Sua mãe nunca lhe deu um beijo ou abraço, ou se deu foi depois de algum “susto ou quando ele estava doente”. Claro, ela ia buscá-lo na escola, ele estava sempre bem vestido e gostava do fato de sua mãe ser uma cozinheira maravilhosa. Ela cuidava de tudo.

Essa pessoa expressa que é incapaz de desfrutar plenamente de certas experiências. Ela sofre muito com as coisas ruins que podem acontecer com seus filhos e dificilmente fica feliz com suas conquistasPara ela, sentir está intimamente associado ao sentimento de tensão. Ela frequentemente falta ao trabalho devido à depressão; por mais que faça tudo que está ao seu alcance, não se sente qualificada no mundo.

Os pais helicóptero que não conseguem deixar seus filhos viverem a própria vida

O caso do paciente acima é o resultado de uma “mãe helicóptero” e um pai ausente. O problema é que, quando um membro do casal está fisicamente ausente, o outro membro está presente demais. O produto é uma atenção excessiva que acaba atrapalhando o desenvolvimento da autonomia do filho.

A psicóloga Holly Schiffrin e seus colegas da Universidade de Mary Washington observaram como a criação helicóptero afeta a autodeterminação e o bem-estar dos estudantes universitários. Descobriu-se que esse tipo de cuidado parental está associado à ansiedade e à depressão, provocando, em última análise, uma diminuição na satisfação com a vida.

As crianças têm supervisão total, mas não carinho incondicional. No entanto, o afeto tem um propósito: ajudar os filhos a alcançarem o sucesso mundano.

Famílias superprotetoras sem sinais de afeto: eu não te machuco, mas também não te faço bem

Os filhos podem sentir falta de amor e carinho, mesmo quando não há indicadores explícitos de que os pais são frios, agressivos ou negligentes.

Muitos pais usam expressões de amor e afeto como uma ferramenta de criação. Isso também é conhecido como rejeição simbólica, muitas vezes expressa verbalmente na forma de possíveis medidas punitivas implícitas: “eu não te amo quando você se comporta assim” ou “eu te amo, principalmente quando você se comporta tão bem quanto essa noite”.

As crianças e os adolescentes sentem isso como declarações de falta de amor verdadeiro, porque o amor está interligado às realizações e ao bom comportamento. Do ponto de vista dessas crianças, o máximo que podem esperar é o amor transitório, o amor meritocrático, o amor a um preço que deve ser conquistado.

Menina preocupada

Consequências

Uma criação pouco equilibrada pode até transformar as crianças em universitários, mas sua vantagem educacional tem um preço alto: muitos não estão preparados para a vida.

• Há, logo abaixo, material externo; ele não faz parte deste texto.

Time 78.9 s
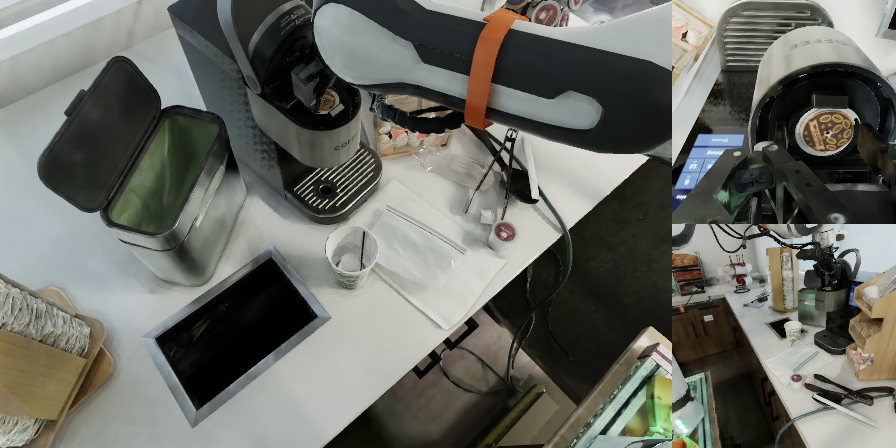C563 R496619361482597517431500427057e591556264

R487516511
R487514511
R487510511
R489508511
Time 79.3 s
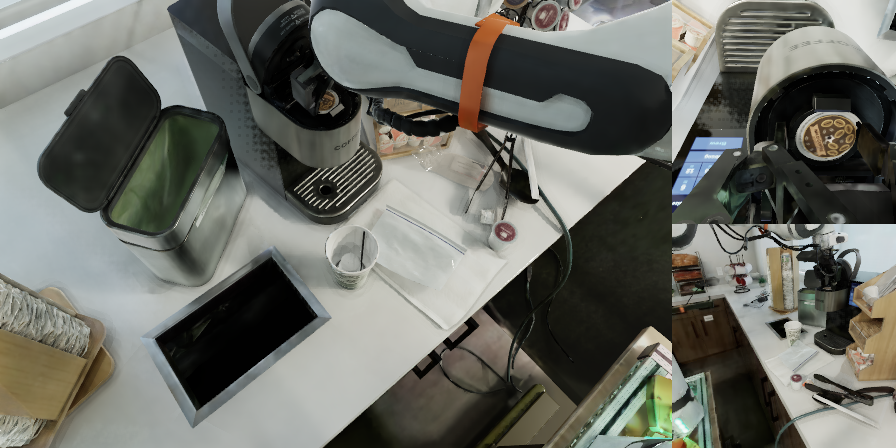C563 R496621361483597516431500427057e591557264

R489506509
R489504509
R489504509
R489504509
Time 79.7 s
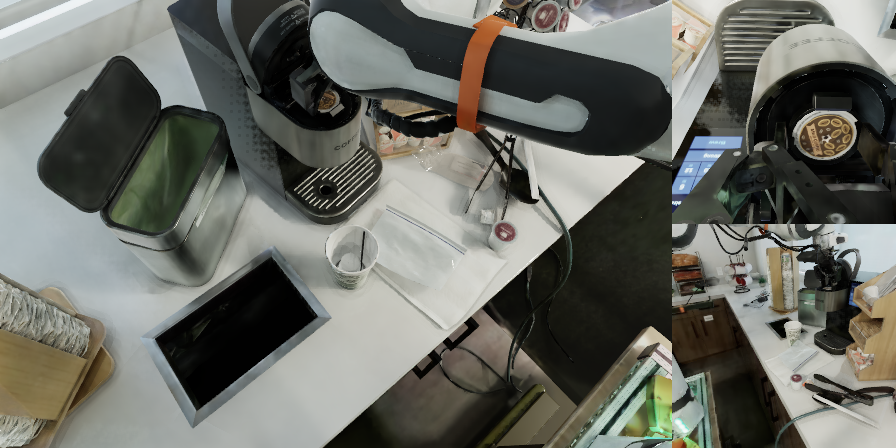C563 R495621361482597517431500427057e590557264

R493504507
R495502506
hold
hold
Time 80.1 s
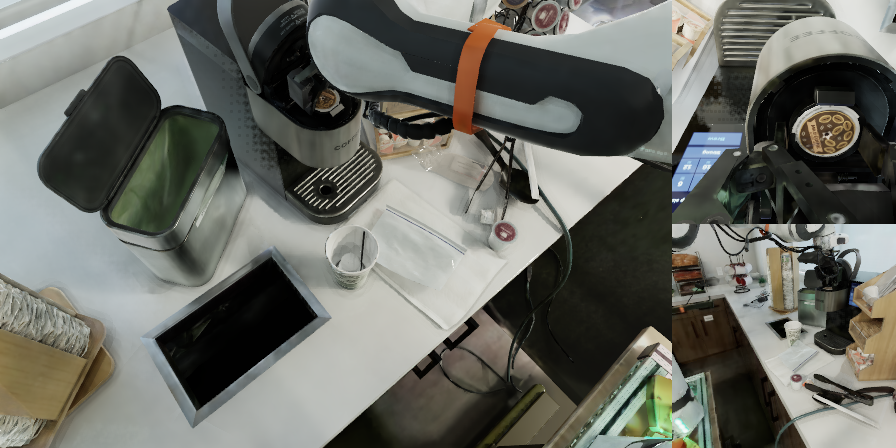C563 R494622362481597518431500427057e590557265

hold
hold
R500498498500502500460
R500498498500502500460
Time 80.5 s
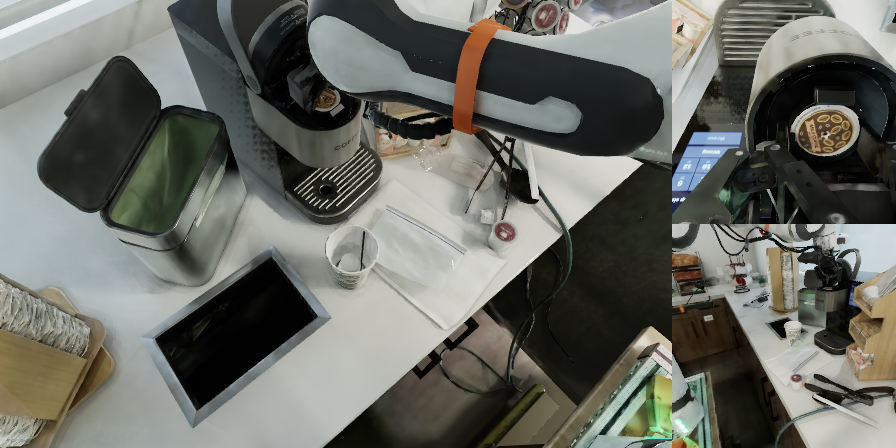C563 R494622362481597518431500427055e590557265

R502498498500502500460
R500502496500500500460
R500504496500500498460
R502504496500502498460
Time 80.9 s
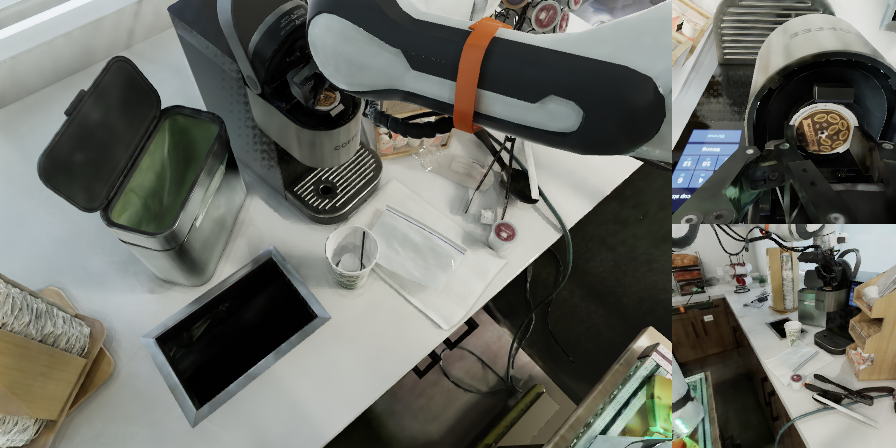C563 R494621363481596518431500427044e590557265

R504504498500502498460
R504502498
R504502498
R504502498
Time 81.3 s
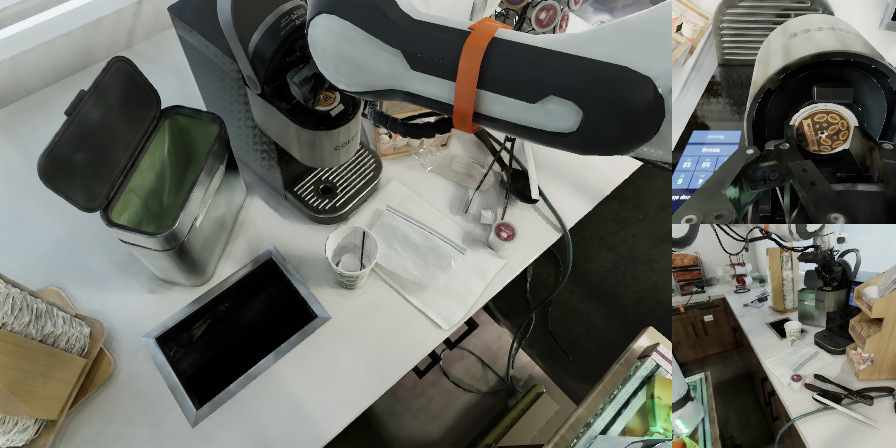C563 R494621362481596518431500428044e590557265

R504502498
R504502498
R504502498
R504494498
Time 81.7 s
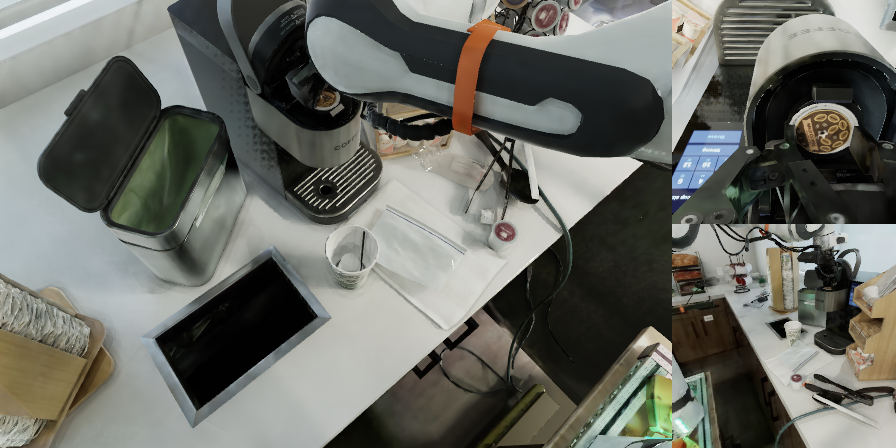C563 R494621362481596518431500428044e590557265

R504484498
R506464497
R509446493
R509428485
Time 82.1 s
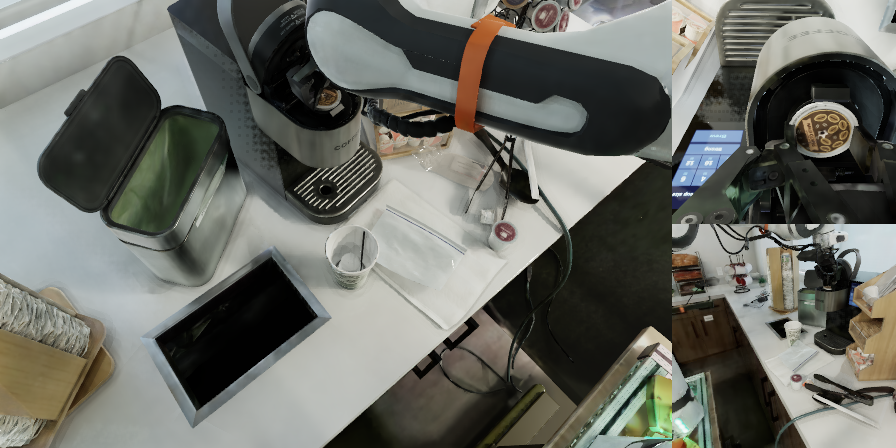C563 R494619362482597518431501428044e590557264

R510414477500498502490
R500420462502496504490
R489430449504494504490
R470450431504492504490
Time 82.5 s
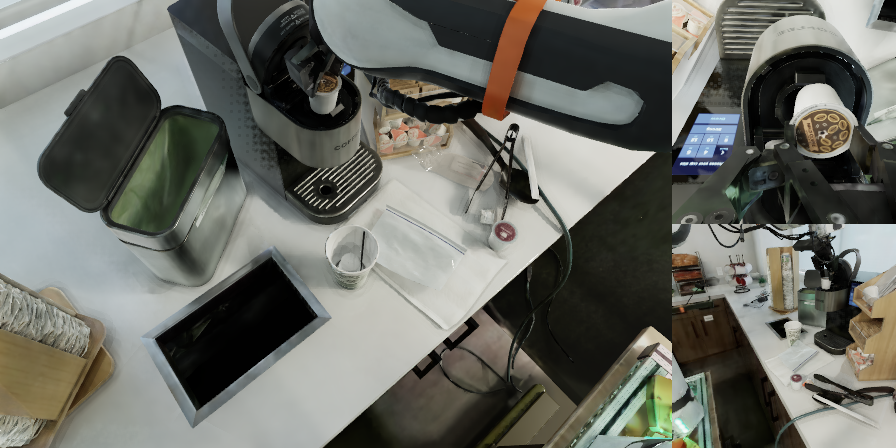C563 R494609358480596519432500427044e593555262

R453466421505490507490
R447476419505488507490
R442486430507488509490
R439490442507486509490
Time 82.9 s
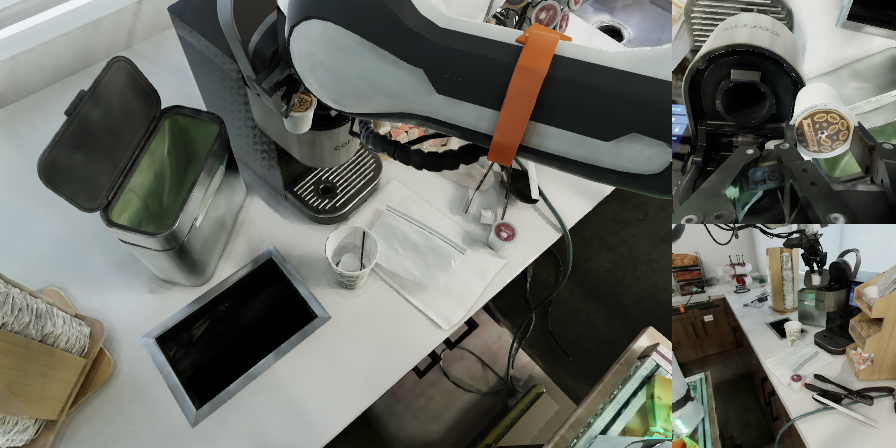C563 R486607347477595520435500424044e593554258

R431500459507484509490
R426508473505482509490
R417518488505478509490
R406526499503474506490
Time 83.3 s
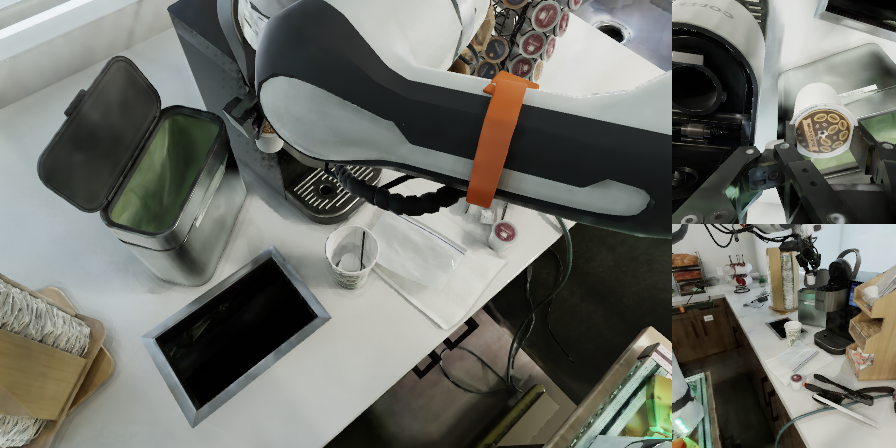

Eles desenvolvem uma personalidade dependente, crescem sem um terreno no qual possam aumentar a responsabilidade pelas decisões que tomam.

Os psicólogos descobriram repetidamente que adolescentes e adultos com transtornos de ansiedade, particularmente aqueles focados na interação social, têm uma maior probabilidade de vir de lares com pais superprotetores.

Experimentos indicaram que pais ansiosos tendem a ter filhos ansiosos porque eles mostram que a maneira correta de reagir às situações é através do medo, da preocupação e da abstinência emocional.